("This is Miss Verinder," I whispered, behind the Sergeant.)
"That gentleman, miss," says the Sergeant—with his steely-gray eyes carefully studying my young lady's face—"has possibly put the clue into our hands."
She turned for one moment, and tried to look at Mr. Franklin. I say tried, for she suddenly looked away again before their eyes met. There seemed to be some strange disturbance in her mind. She colored up, and then she turned pale again. With the paleness, there came a new look into her face, a look which it startled me to see.
"Having answered your question, miss," says the Sergeant, "I beg leave to make an inquiry in my turn. There is a smear on the painting of your door here. Do you happen to know when it was done? or who did it?"
Instead of making any reply, Miss Rachel went on with her questions as if he had not spoken, or as if she had not heard him.
"Are you another police officer?" she asked.
"I am Sergeant Cuff, miss, of the Detective Police."
"Do you think a young lady's advice worth having?"

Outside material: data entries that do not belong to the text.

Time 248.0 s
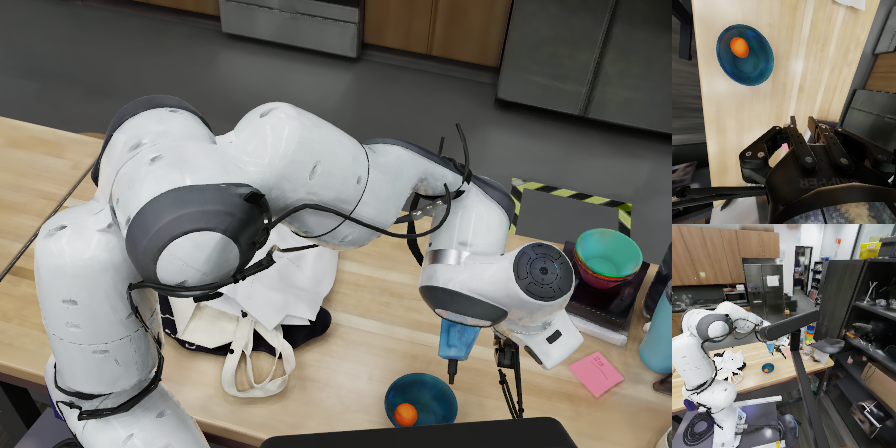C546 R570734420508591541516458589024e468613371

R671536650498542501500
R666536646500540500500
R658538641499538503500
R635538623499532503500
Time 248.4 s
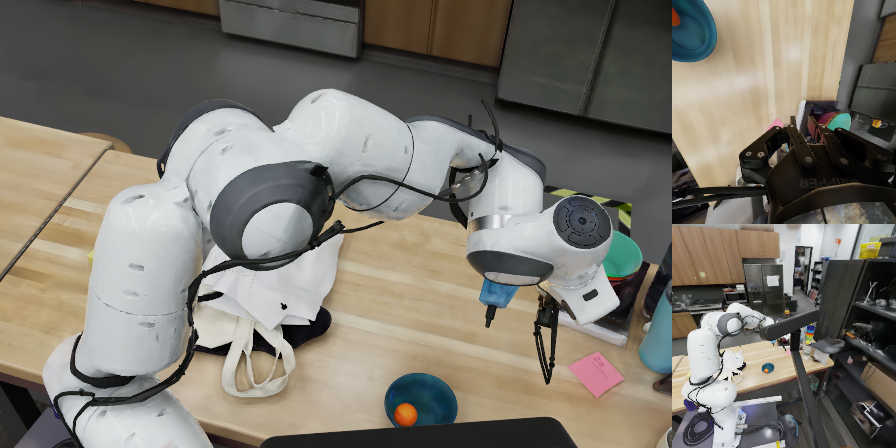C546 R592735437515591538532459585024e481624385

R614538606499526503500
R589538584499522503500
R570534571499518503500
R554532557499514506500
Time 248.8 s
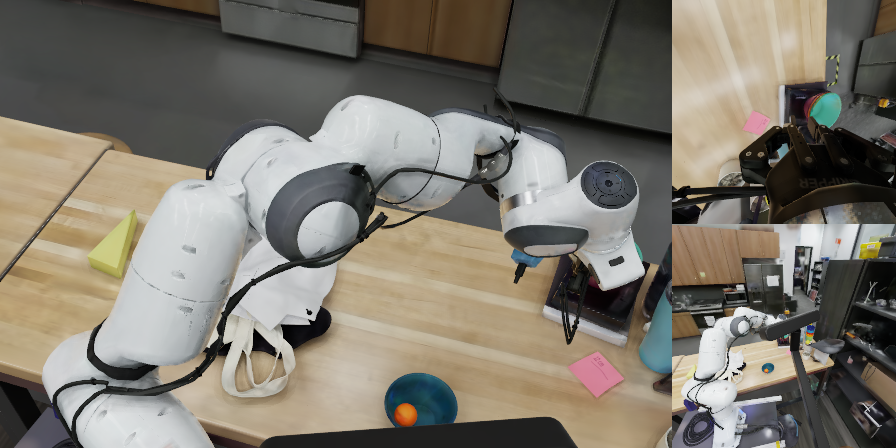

"I shall be glad to hear it, miss."
"Do your duty by yourself—and don't allow Mr. Franklin Blake to help you!"
She said those words so spitefully, so savagely, with such an extraordinary outbreak of ill-will towards Mr. Franklin, in her voice and in her look, that—though I had known her from a baby, though I loved and honored her next to my lady herself—I was ashamed of Miss Rachel for the first time in my life.
Sergeant Cuff's immovable eyes never stirred from off her face. "Thank you, miss," he said. "Do you happen to know any thing about the smear? Might you have done it by accident yourself?"

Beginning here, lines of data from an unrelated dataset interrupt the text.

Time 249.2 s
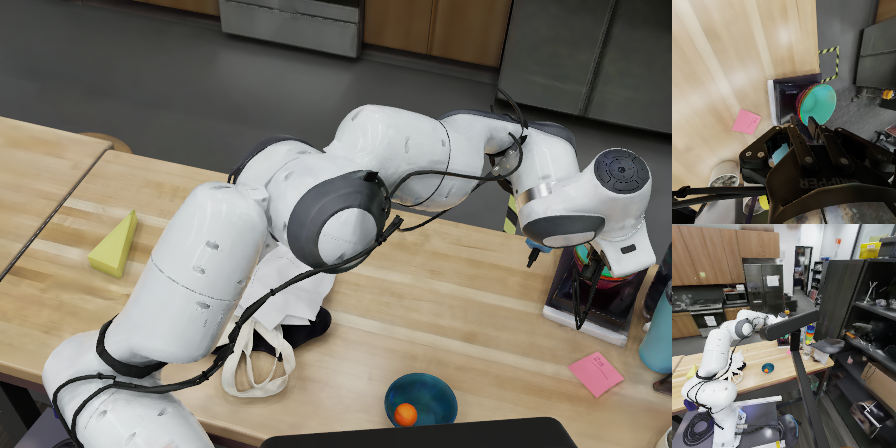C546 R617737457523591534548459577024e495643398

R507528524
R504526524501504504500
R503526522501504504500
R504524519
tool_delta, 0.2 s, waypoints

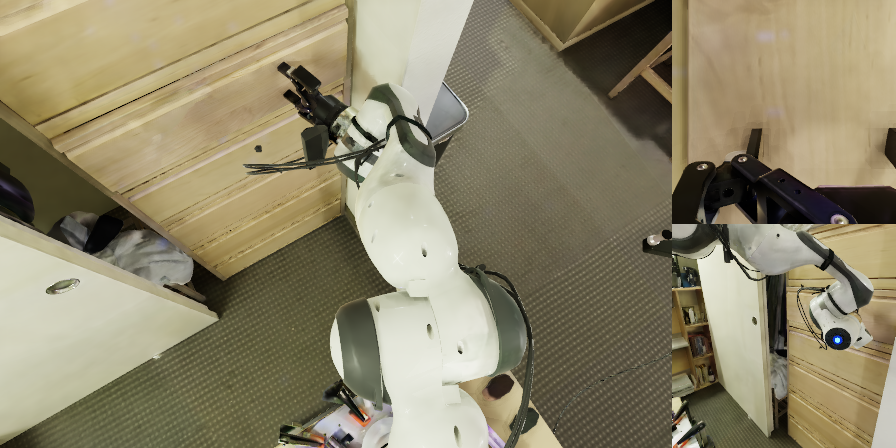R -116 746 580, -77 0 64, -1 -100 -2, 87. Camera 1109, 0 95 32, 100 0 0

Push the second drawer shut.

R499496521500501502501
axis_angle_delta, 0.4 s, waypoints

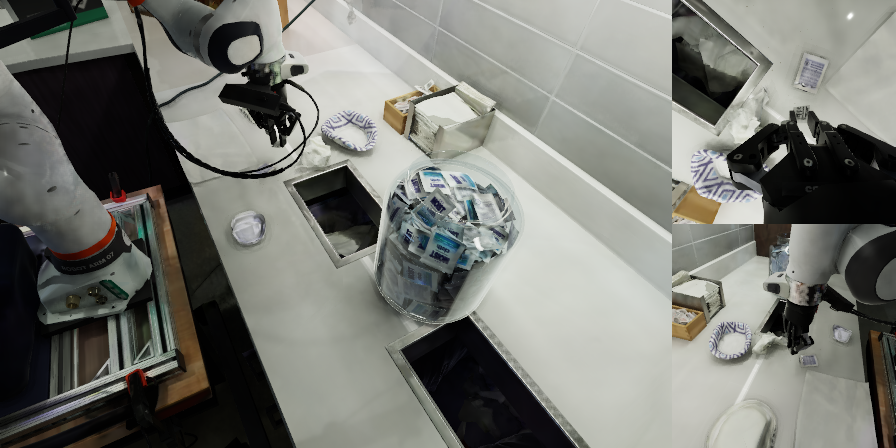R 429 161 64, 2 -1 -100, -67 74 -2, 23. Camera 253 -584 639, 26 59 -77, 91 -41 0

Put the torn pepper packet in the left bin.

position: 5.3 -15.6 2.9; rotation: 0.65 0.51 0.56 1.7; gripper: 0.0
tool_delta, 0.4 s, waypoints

"I know nothing about the smear."
With that answer she turned away, and shut herself up again in her bedroom. This time, I heard her—as Penelope had heard her before—burst out crying as soon as she was alone again.
I couldn't bring myself to look at the Sergeant—I looked at Mr. Franklin, who stood nearest to me. He seemed to be even more sorely distressed at what had passed than I was.
"I told you I was uneasy about her," he said. "And now you see why."
"Miss Verinder appears to be a little out of temper about the loss of her Diamond," remarked the Sergeant. "It's a valuable jewel. Natural enough! natural enough!"